Kaempferol exerts anti-colorectal cancer effects through its multi-target mediated glucose metabolism remodeling

Abstract

Kaempferol is a natural flavonoid that exhibits antitumor activity; however, its mechanism of action in colorectal cancer (CRC), particularly its multi-target effects in regulating the glucose metabolism network, still lacks a systematic elaboration. In this study, we integrated metabolomics, molecular docking and cellular thermal shift assay to systematically reveal that kaempferol exerts its anti-CRC effects by disrupting glycolysis and the pentose phosphate pathway while enhancing oxidative phosphorylation (OXPHOS).
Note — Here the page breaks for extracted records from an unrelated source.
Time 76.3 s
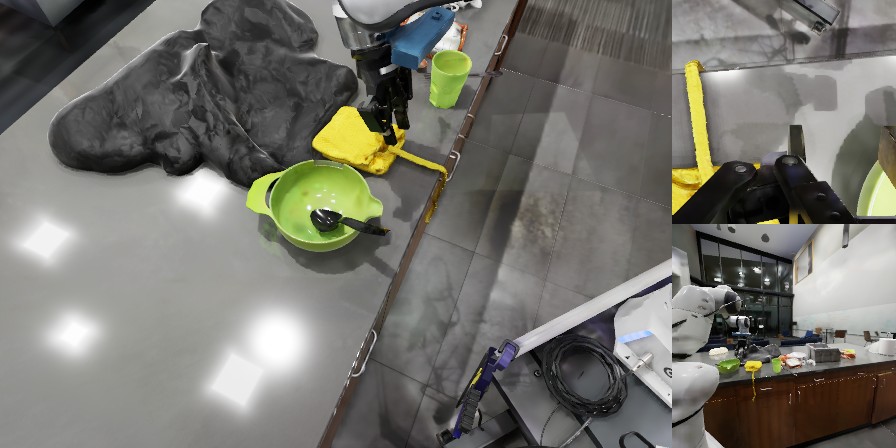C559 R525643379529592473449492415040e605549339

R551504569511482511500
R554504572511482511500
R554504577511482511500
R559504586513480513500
At the mechanistic level, on the one hand, kaempferol targets and enhances OXPHOS mediated by mitochondrial transcription factor A (TFAM). This induces a sharp increase in reactive oxygen species levels and the collapse of the mitochondrial membrane potential, thereby activating apoptosis. On the other hand, it inhibits transketolase (TKT) in the PPP and aldolase A (ALDOA) in glycolysis, which blocks the supply of raw materials required for nucleic acid synthesis, thus inhibiting DNA synthesis and tumor cell proliferation. In conclusion, this study confirms that kaempferol disrupts the metabolic homeostasis of cancer cells across multiple dimensions, including energy metabolism, biosynthesis, and oxidative stress, indicating its potential for development as a novel anti-colorectal cancer drug targeting tumor metabolism.